The Partition Filters are the PushedDownFilters (based on the partition columns of the HadoopFsRelation) in FileSourceStrategy execution planning strategy.
Node Name Prefix¶
nodeNamePrefix
is always File.
val fileScanExec: FileSourceScanExec = ... // see the example earlier
assert(fileScanExec.nodeNamePrefix == "File")
scala> println(fileScanExec.simpleString)
FileScan csv [id#20,name#21,city#22] Batched: false, Format: CSV, Location: InMemoryFileIndex[file:/Users/jacek/dev/oss/datasets/people.csv], PartitionFilters: [], PushedFilters: [], ReadSchema: struct<id:string,name:string,city:string>
Performance Metrics¶
Key | Name (in web UI) | Description |
---|---|---|
filesSize | size of files read | |
metadataTime | metadata time (ms) | |
numFiles | number of files | |
numOutputRows | number of output rows |
Columnar Scan Metrics¶
The following performance metrics are available only with supportsColumnar enabled.
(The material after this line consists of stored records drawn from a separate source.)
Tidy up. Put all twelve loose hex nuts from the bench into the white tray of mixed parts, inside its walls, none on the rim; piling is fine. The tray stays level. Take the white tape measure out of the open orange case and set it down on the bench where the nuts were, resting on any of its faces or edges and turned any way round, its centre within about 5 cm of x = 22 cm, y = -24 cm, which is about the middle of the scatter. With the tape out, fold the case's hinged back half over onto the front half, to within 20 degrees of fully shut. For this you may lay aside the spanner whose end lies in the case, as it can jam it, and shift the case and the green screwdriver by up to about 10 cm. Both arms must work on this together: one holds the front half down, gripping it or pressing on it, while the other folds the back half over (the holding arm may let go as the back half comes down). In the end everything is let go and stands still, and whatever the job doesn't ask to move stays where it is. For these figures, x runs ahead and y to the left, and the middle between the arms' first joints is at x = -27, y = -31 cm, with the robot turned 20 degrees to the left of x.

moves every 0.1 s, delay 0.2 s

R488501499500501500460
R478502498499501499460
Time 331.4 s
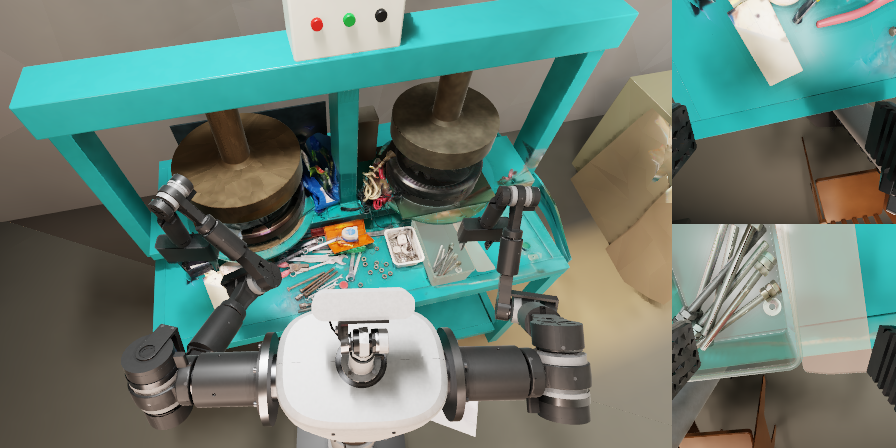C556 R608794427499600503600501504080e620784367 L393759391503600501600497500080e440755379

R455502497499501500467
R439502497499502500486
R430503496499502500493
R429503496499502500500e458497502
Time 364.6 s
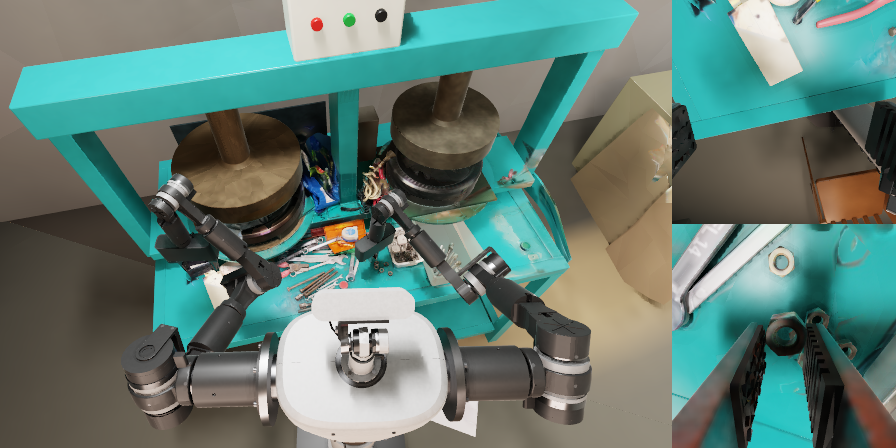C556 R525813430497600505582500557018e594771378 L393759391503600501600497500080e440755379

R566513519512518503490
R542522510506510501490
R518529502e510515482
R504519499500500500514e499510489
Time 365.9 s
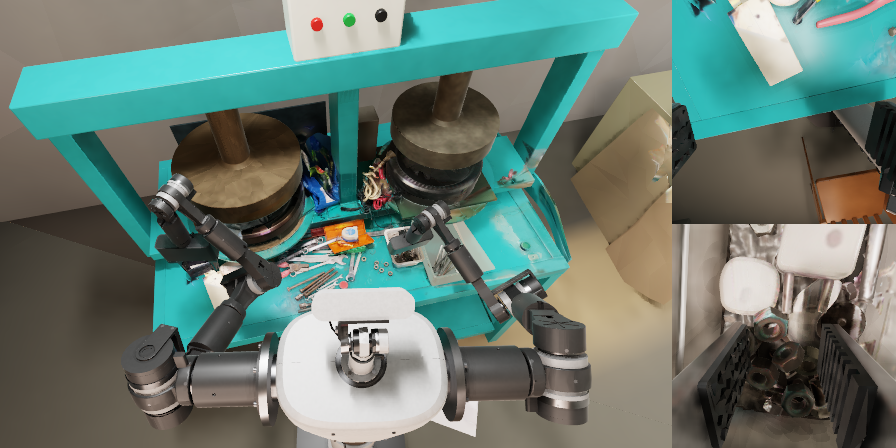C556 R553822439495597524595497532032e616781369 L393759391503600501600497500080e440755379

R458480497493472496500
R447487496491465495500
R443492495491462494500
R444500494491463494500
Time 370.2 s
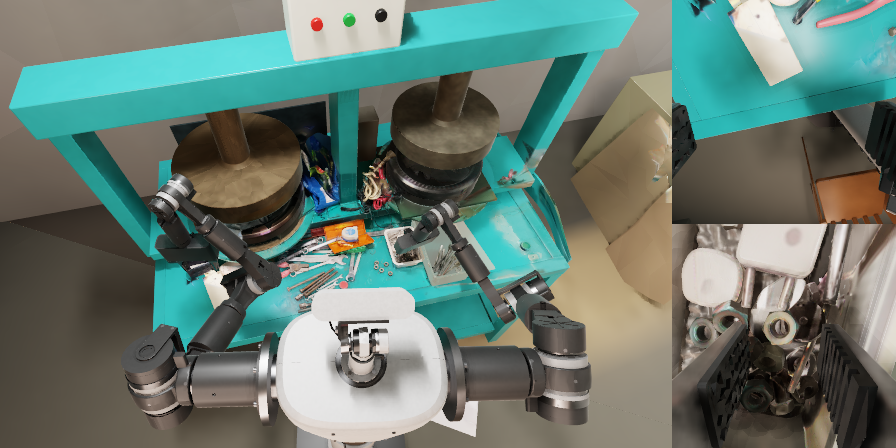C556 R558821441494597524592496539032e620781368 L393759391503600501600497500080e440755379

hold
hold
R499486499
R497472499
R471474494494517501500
Key | Name (in web UI) | Description |
---|---|---|
scanTime | scan time |
Partition Scan Metrics¶
The following performance metrics are available only when partitions are used
Key | Name (in web UI) | Description |
---|---|---|
numPartitions | number of partitions read | |
pruningTime | dynamic partition pruning time |
Dynamic Partition Pruning Scan Metrics¶
The following performance metrics are available only for isDynamicPruningFilter among the partition filters.
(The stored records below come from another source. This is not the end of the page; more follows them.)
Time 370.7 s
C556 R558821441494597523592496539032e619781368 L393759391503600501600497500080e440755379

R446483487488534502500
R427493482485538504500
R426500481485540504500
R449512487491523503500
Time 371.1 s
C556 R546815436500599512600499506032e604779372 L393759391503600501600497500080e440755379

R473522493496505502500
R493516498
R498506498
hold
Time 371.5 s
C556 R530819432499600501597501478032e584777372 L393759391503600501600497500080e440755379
Key | Name (in web UI) | Description |
---|---|---|
staticFilesNum | static number of files read | |
staticFilesSize | static size of files read |
Metadata¶
metadata: Map[String, String]
metadata
is part of the DataSourceScanExec abstraction.
metadata
...FIXME
inputRDDs¶
inputRDDs(): Seq[RDD[InternalRow]]
inputRDDs
is part of the DataSourceScanExec abstraction.
inputRDDs
is the single input RDD.
Input RDD¶
inputRDD: RDD[InternalRow]
lazy value
inputRDD
is a Scala lazy value which is computed once when accessed and never changes afterwards.
inputRDD
is an input RDD
that is used when FileSourceScanExec
physical operator is requested for inputRDDs and to execute.
When created, inputRDD
requests HadoopFsRelation to get the underlying FileFormat that is in turn requested to build a data reader with partition column values appended (with the input parameters from the properties of HadoopFsRelation
and pushedDownFilters).
In case the HadoopFsRelation
has bucketing specification specified and bucketing support is enabled, inputRDD
creates a FileScanRDD with bucketing (with the bucketing specification, the reader, selectedPartitions and the HadoopFsRelation
itself). Otherwise, inputRDD
createNonBucketedReadRDD.
Creating RDD for Non-Bucketed Read¶
createReadRDD(
readFile: (PartitionedFile) => Iterator[InternalRow],
selectedPartitions: Array[PartitionDirectory],
fsRelation: HadoopFsRelation): RDD[InternalRow]
createReadRDD
prints out the following INFO message to the logs (with maxSplitBytes hint and openCostInBytes):
Planning scan with bin packing, max size: [maxSplitBytes] bytes,
open cost is considered as scanning [openCostInBytes] bytes.
createReadRDD
determines whether Bucketing is enabled or not (based on spark.sql.sources.bucketing.enabled) for bucket pruning.
Bucket Pruning
Bucket Pruning is an optimization to filter out data files from scanning (based on optionalBucketSet).
With Bucketing disabled or optionalBucketSet undefined, all files are included in scanning.
createReadRDD
splits files to be scanned (in the given selectedPartitions
), possibly applying bucket pruning (with Bucketing enabled). createReadRDD
uses the following:
- isSplitable property of the FileFormat of the HadoopFsRelation
- maxSplitBytes hint
createReadRDD
sorts the split files (by length in reverse order).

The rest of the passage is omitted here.